We can’t know what happened, but I try to reassure him anyway. “Nah. You can survive that. Get my phone.”
Danny grabs my cell from its hiding place under the seat and gives it to me. I toss the phone back at him. “Dial 112. Russian 911.”
I don’t wait for him to call before I start the car and pull out. He hands the ringing phone to me, and I report the crime and end the call. But help’s only on the way for one of us.
We’re not down the block when Danny adjusts his mirror. “What did you say about coming after witnesses?”

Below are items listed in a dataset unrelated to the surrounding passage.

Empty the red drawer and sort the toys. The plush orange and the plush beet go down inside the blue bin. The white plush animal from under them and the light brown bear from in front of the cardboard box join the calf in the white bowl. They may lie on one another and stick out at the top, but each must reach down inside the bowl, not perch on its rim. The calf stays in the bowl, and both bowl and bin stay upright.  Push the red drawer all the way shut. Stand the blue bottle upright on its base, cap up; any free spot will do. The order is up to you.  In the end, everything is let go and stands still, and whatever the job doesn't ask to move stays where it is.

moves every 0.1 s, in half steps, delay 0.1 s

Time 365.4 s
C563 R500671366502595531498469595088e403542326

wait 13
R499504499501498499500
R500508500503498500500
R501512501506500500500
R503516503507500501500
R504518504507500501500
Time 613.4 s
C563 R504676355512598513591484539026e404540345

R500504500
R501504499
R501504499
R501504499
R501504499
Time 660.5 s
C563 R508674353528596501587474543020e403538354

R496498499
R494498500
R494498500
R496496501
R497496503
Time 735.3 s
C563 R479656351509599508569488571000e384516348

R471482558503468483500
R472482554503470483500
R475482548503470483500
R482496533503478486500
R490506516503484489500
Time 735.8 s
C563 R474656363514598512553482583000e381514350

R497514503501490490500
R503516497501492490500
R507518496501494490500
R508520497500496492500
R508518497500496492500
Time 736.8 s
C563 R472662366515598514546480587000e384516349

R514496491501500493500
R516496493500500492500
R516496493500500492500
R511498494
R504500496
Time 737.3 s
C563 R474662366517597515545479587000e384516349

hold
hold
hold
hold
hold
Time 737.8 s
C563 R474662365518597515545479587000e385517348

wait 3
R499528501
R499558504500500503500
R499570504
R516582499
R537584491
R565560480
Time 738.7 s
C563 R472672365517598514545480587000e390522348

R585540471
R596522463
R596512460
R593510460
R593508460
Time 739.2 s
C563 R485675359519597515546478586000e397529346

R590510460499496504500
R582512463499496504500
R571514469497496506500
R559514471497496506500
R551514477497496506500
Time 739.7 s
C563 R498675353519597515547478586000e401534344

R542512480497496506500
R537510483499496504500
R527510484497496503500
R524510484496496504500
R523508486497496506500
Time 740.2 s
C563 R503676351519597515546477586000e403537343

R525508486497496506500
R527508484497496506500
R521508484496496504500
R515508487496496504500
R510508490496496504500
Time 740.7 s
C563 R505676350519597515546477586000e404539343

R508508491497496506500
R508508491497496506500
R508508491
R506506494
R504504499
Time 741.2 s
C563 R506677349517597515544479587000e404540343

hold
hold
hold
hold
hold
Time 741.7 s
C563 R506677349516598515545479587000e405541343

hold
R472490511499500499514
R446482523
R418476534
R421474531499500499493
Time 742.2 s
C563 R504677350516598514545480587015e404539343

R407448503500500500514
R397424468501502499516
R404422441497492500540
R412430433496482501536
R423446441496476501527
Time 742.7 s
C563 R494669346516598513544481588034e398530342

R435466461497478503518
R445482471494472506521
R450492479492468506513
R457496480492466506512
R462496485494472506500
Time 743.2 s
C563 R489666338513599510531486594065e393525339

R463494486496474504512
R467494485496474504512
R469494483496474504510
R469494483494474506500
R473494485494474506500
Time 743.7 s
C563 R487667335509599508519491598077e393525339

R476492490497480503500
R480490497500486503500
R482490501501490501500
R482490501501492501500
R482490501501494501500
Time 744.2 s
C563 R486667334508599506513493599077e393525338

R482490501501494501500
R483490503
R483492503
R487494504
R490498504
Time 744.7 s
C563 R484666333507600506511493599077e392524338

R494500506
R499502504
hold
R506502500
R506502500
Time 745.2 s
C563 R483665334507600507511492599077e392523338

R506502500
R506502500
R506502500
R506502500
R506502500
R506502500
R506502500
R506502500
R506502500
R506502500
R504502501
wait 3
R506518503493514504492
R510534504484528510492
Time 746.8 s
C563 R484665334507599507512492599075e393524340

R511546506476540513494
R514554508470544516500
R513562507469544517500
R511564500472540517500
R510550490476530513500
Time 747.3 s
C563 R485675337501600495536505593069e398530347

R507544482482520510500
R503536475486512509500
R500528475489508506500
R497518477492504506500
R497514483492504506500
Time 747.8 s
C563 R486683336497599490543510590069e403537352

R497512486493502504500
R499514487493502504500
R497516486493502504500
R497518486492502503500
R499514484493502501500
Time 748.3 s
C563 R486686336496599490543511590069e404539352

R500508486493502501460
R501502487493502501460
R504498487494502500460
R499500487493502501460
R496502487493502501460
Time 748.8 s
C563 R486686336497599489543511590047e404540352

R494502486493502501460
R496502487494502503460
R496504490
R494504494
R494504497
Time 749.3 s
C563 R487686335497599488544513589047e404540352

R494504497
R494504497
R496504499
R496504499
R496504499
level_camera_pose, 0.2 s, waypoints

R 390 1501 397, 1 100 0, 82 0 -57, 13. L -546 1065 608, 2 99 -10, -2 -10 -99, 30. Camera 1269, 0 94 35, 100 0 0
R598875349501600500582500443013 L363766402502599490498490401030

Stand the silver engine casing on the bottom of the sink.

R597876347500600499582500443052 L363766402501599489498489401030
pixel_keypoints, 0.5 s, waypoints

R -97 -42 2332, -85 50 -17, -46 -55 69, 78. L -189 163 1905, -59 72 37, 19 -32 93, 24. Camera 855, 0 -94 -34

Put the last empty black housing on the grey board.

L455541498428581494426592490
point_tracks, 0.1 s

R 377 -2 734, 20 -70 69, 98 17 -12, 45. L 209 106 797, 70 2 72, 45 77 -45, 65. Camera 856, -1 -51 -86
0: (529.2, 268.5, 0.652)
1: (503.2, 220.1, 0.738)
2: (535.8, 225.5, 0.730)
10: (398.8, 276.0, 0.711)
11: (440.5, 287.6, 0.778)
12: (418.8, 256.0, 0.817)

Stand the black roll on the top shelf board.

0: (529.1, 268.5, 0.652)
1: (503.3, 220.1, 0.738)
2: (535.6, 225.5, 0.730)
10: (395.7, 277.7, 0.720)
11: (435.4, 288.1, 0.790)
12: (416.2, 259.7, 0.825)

I consult the rearview. Company. A black sedan, and a white van.
Precisely what we need.
I gun the engine, gritting my teeth to get through the gears. When I have a second, I thrust the phone at Danny. “Call the last number before 112.”
He obeys and gives me the phone again.
It rings once, twice — “Lori,” Semyon answers. “Thanks for the heads up—”
“We’re leaving ulitsa Novatorov, and—”
“Tell me that gunfire wasn’t you.”
He must be nearby. “Not us, but we made some new friends who are eager to catch up.” I have to lower the phone and use both hands to turn onto the main road without slowing. Consult the rearview. The black sedan makes the right, too. And the van.
Back to Semyon. “Sorry. We’ve got Nadia . . .” I rack my brain for her surname. “Obolenskaya on our tail. She’s the real FSB officer. Got a henchman with her.”